Democrats Split Over Whether to Kill Private Health Insurance

Democrats Split Over Whether to Kill Private Health Insurance

(Bloomberg) -- Democratic presidential candidates sparred over health-care policy in Tuesday night’s debate, including the political consequences of plans that could replace private health insurance with a single-payer government plan.

With Senators Elizabeth Warren and Bernie Sanders sharing the stage and united behind a single-payer Medicare for All system, more moderate contenders sought to cast their proposals as unrealistic, disruptive and politically suicidal.

The debate in Detroit highlighted one of the most fundamental splits among Democrats over whether to pursue sweeping changes that energize the party’s progressive wing or more incremental changes that might sit easier with moderate voters in swing states.

Support for single-payer coverage stands at about 51%, according to recent polling by the Kaiser Family Foundation, a nonprofit health research group. Proposals that would give people an option to buy into public insurance programs tend to garner more support than Medicare for All, which would replace private insurance entirely.

Among Democrats, 72% favor or strongly favor single-payer, with 20% opposed. But there’s significant support for more incremental approaches than what Sanders and Warren propose. About 55% of Democrats and Democratic-leaning independents prefer building on the Affordable Care Act to replacing it wholesale with Medicare for All, according to the Kaiser Foundation’s polling.

Former Representative John Delaney attacked Sanders, calling the Vermont lawmaker’s plans “impossible promises.”

Sanders argued that his proposal to transition to Medicare for All in four years is realistic, and said the proof was nearby.

“Five minutes away from me and John is a country; it’s called Canada,” Sanders said. “They guarantee health care to every man, woman and child as a human right. They spend half of what we spend.”

Public Option

Others said candidates needed to dial back the expectations they were raising among voters.

“Do I think that we’re going to end up voting for a plan that kicks half of America off of their current insurance in four years?” Senator Amy Klobuchar of Minnesota said. “No, I don’t think we’re going to do that.”
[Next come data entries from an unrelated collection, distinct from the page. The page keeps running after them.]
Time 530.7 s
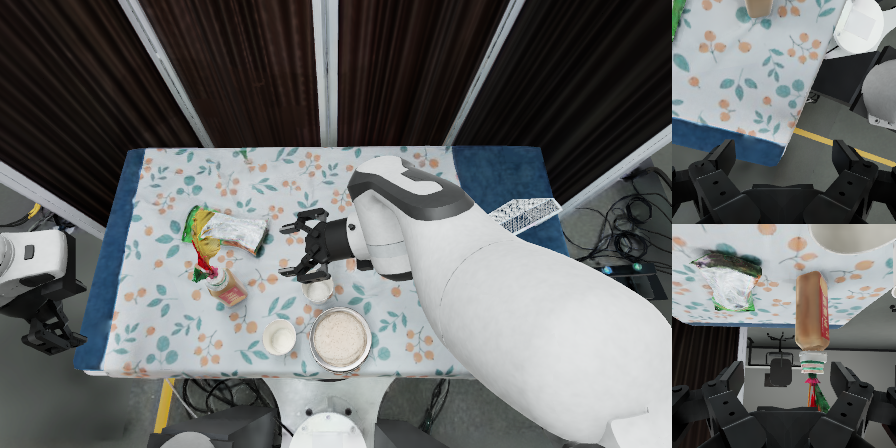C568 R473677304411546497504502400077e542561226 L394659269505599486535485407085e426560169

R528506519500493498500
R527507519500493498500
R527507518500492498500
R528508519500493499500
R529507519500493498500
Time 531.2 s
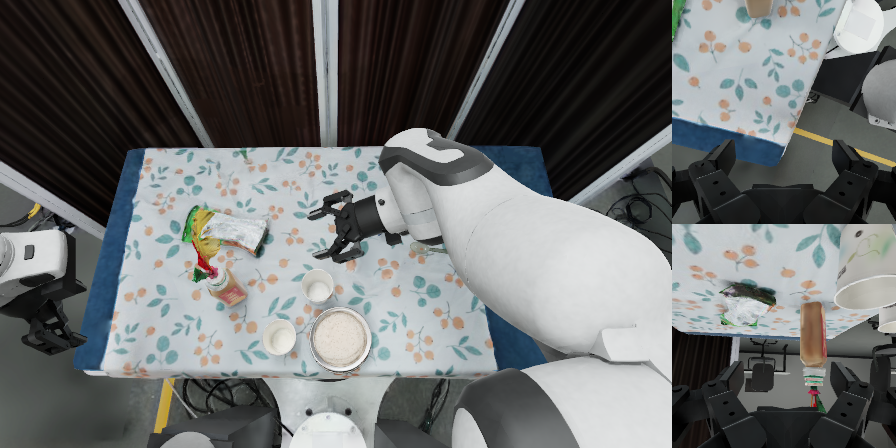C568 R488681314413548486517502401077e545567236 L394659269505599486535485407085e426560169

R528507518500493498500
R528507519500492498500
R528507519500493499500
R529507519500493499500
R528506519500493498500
All of Klobuchar’s senate colleagues running for the nomination have co-sponsored Sanders’ Medicare-for-all legislation, including Warren, Cory Booker, Kamala Harris and Kirsten Gillibrand.
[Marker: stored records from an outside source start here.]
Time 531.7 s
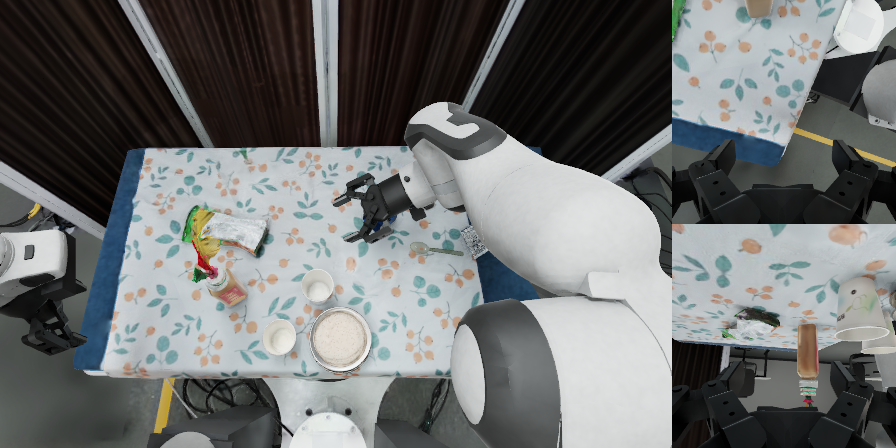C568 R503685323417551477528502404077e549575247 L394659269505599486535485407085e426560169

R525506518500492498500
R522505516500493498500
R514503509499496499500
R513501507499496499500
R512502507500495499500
A number of candidates including Klobuchar, former Texas congressman Beto O’Rourke, South Bend Mayor Pete Buttigieg and former Colorado Governor John Hickenlooper supported a so-called public option. That would let people buy into a public health program if they want to, without forcing the change. Hickenlooper called it “an evolution, not a revolution.”

Warren answered critics with a message intended to unify the 10 candidates on stage.

“We are not about trying to take away health care from anyone,” she said. “That’s what the Republicans are trying to do.”